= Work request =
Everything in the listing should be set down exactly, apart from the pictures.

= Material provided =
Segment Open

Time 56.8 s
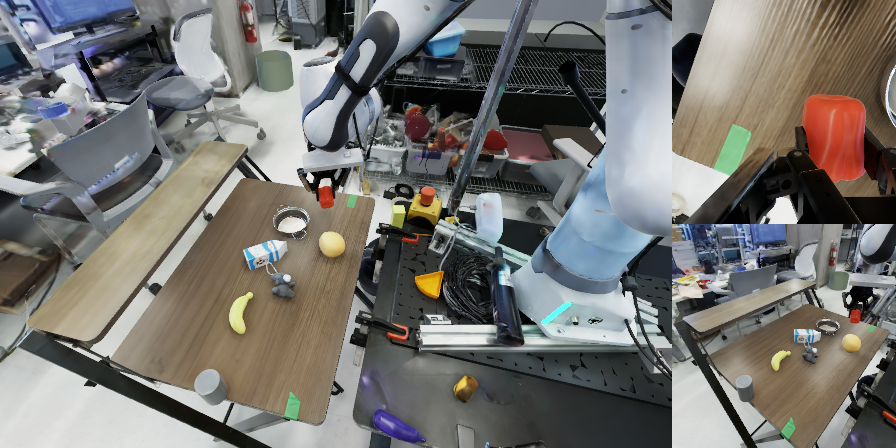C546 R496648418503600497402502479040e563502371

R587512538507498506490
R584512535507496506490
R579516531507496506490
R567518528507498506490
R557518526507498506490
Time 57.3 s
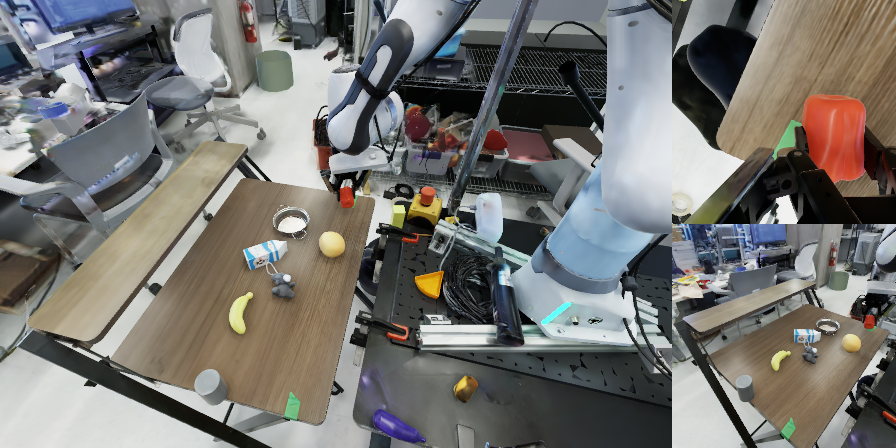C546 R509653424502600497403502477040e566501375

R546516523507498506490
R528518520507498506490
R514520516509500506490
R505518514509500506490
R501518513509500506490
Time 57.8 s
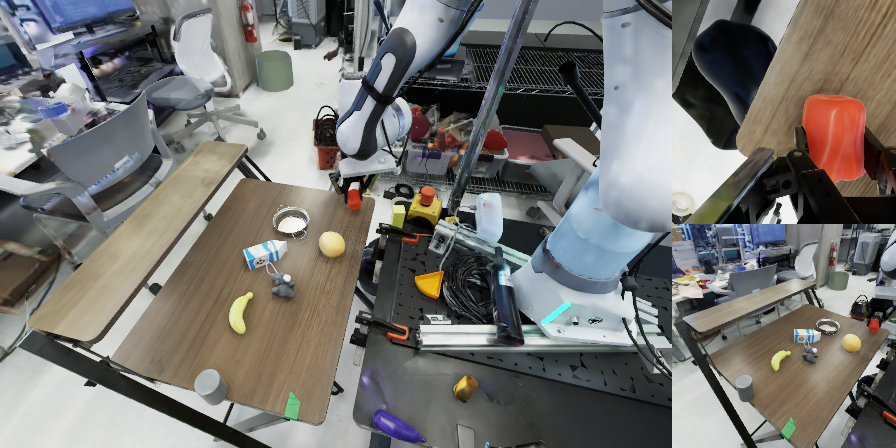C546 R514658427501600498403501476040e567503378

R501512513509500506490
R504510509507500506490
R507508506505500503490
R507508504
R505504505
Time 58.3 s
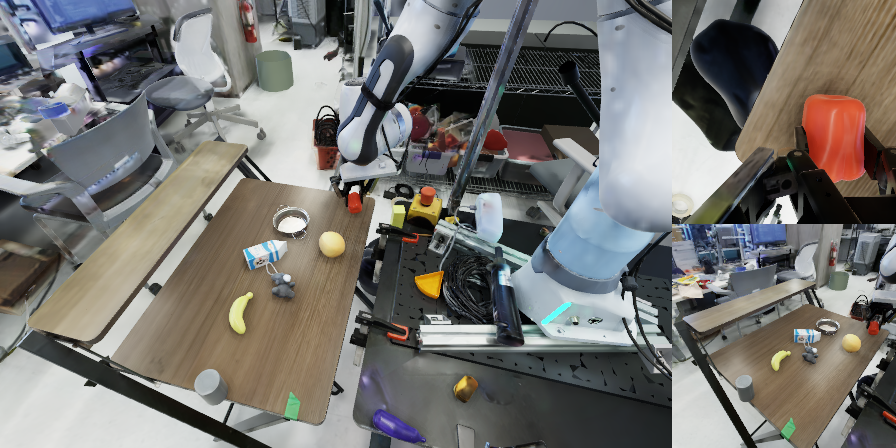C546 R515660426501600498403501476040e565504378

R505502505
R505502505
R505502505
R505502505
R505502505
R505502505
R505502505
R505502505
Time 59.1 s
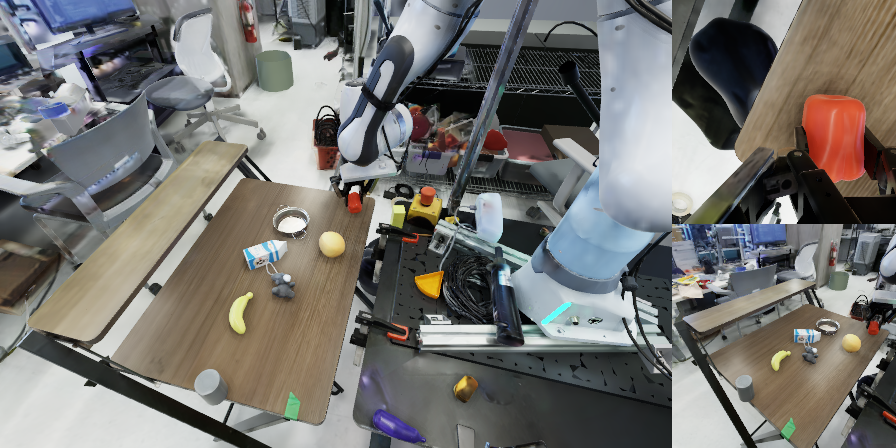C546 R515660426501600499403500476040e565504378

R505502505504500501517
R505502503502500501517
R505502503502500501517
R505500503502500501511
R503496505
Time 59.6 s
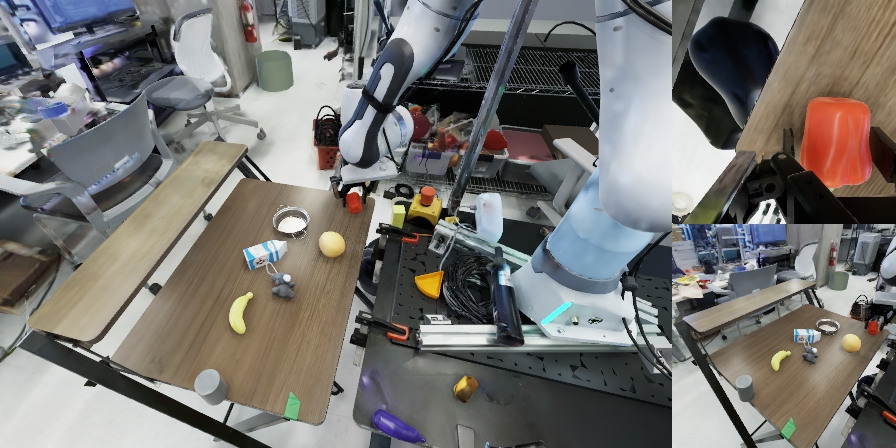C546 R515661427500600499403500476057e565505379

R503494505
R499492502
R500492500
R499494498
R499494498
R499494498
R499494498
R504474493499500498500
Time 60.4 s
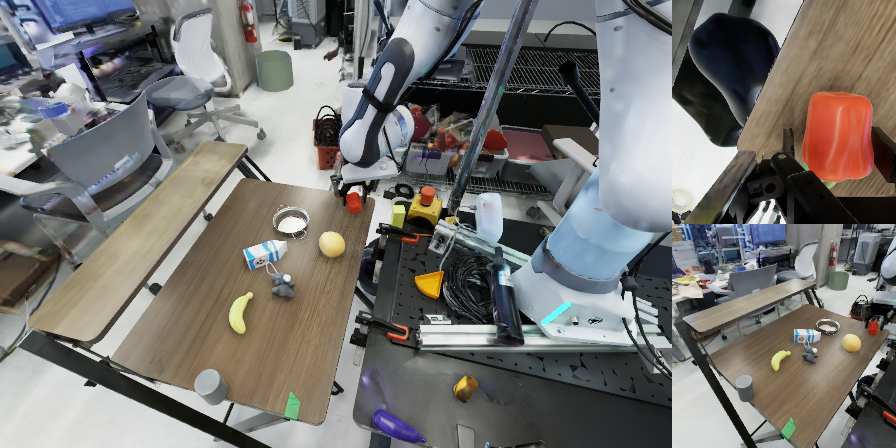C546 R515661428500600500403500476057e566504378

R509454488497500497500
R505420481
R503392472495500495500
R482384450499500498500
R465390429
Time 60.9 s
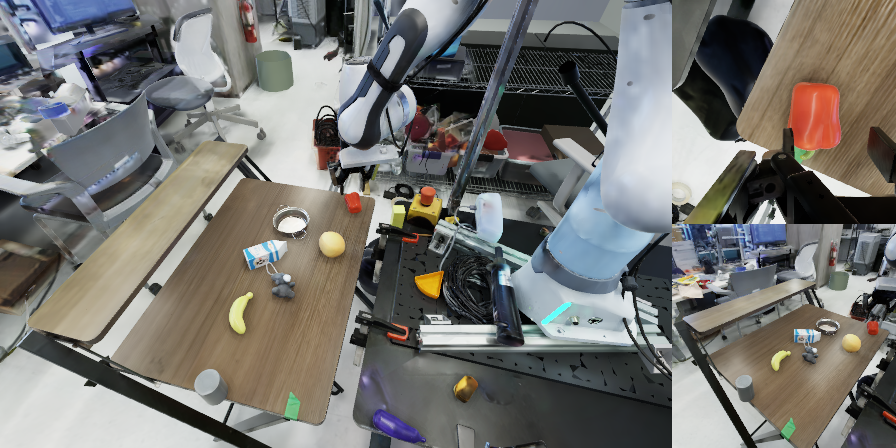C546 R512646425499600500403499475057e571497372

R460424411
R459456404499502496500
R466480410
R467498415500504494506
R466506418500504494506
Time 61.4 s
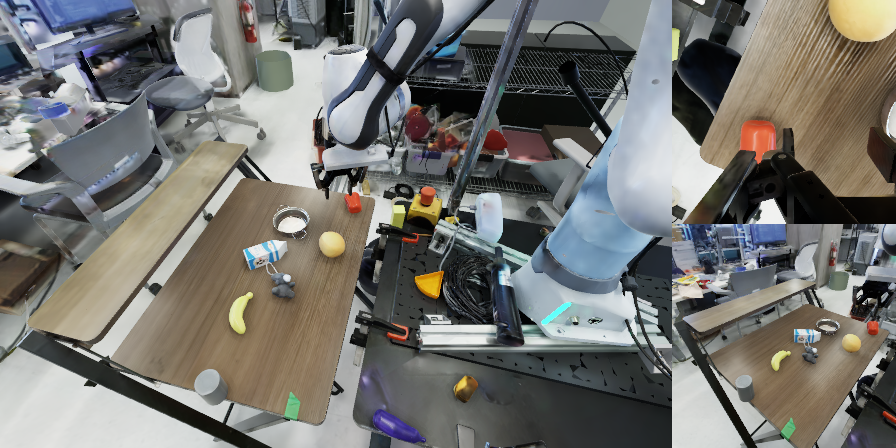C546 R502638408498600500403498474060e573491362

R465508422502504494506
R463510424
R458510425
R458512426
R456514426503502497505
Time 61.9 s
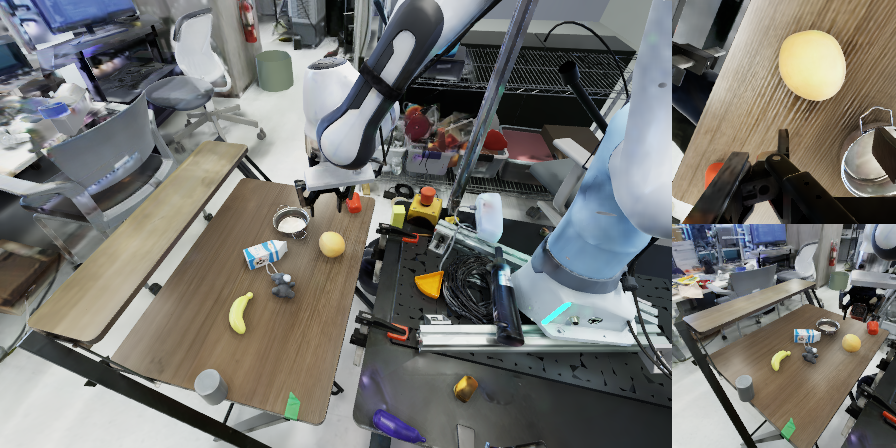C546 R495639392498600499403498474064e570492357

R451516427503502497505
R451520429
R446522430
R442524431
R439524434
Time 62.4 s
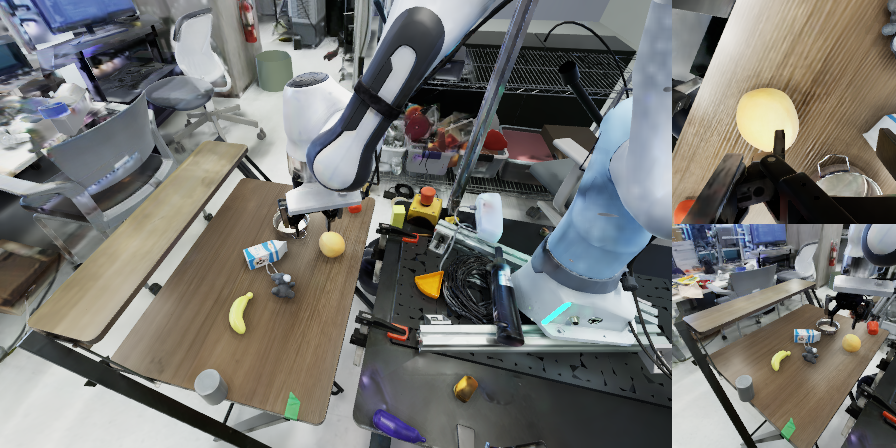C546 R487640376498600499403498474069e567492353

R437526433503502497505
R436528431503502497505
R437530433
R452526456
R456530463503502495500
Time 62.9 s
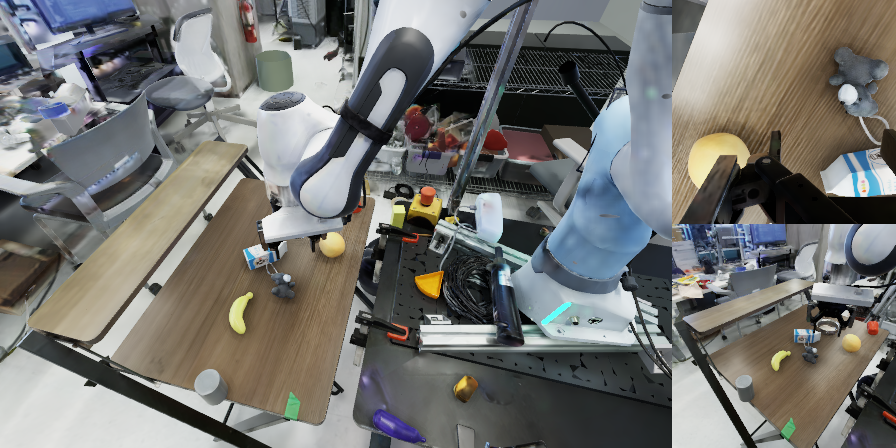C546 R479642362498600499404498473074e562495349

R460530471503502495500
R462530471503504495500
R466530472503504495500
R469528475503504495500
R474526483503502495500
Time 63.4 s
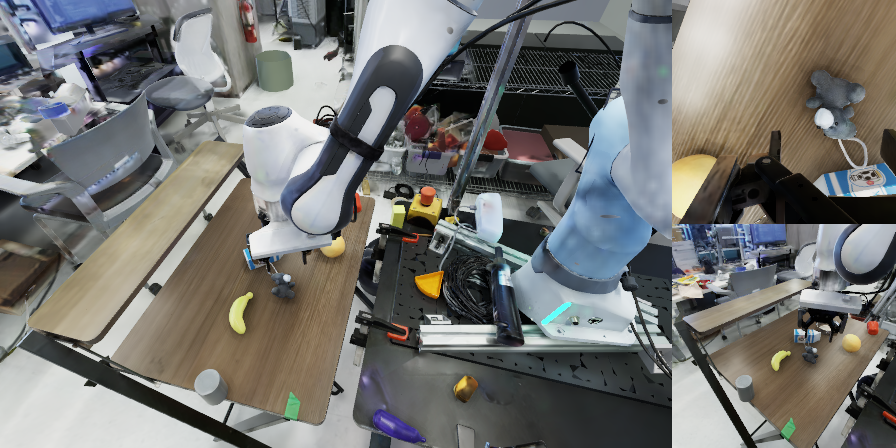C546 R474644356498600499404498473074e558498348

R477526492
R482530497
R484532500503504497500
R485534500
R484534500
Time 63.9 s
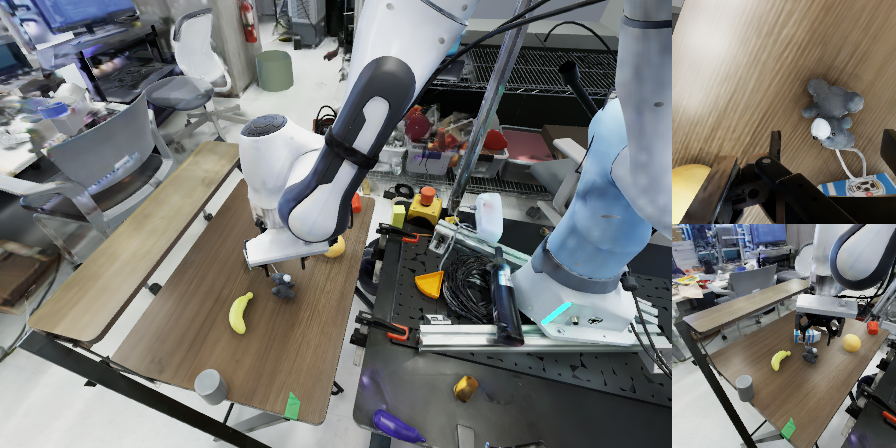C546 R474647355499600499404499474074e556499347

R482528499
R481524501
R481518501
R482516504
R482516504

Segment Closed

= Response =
Time 56.8 s
C546 R496648418503600497402502479040e563502371

R587512538507498506490
R584512535507496506490
R579516531507496506490
R567518528507498506490
R557518526507498506490
Time 57.3 s
C546 R509653424502600497403502477040e566501375

R546516523507498506490
R528518520507498506490
R514520516509500506490
R505518514509500506490
R501518513509500506490
Time 57.8 s
C546 R514658427501600498403501476040e567503378

R501512513509500506490
R504510509507500506490
R507508506505500503490
R507508504
R505504505
Time 58.3 s
C546 R515660426501600498403501476040e565504378

R505502505
R505502505
R505502505
R505502505
R505502505
R505502505
R505502505
R505502505
Time 59.1 s
C546 R515660426501600499403500476040e565504378

R505502505504500501517
R505502503502500501517
R505502503502500501517
R505500503502500501511
R503496505
Time 59.6 s
C546 R515661427500600499403500476057e565505379

R503494505
R499492502
R500492500
R499494498
R499494498
R499494498
R499494498
R504474493499500498500
Time 60.4 s
C546 R515661428500600500403500476057e566504378

R509454488497500497500
R505420481
R503392472495500495500
R482384450499500498500
R465390429
Time 60.9 s
C546 R512646425499600500403499475057e571497372

R460424411
R459456404499502496500
R466480410
R467498415500504494506
R466506418500504494506
Time 61.4 s
C546 R502638408498600500403498474060e573491362

R465508422502504494506
R463510424
R458510425
R458512426
R456514426503502497505
Time 61.9 s
C546 R495639392498600499403498474064e570492357

R451516427503502497505
R451520429
R446522430
R442524431
R439524434
Time 62.4 s
C546 R487640376498600499403498474069e567492353

R437526433503502497505
R436528431503502497505
R437530433
R452526456
R456530463503502495500
Time 62.9 s
C546 R479642362498600499404498473074e562495349

R460530471503502495500
R462530471503504495500
R466530472503504495500
R469528475503504495500
R474526483503502495500
Time 63.4 s
C546 R474644356498600499404498473074e558498348

R477526492
R482530497
R484532500503504497500
R485534500
R484534500
Time 63.9 s
C546 R474647355499600499404499474074e556499347

R482528499
R481524501
R481518501
R482516504
R482516504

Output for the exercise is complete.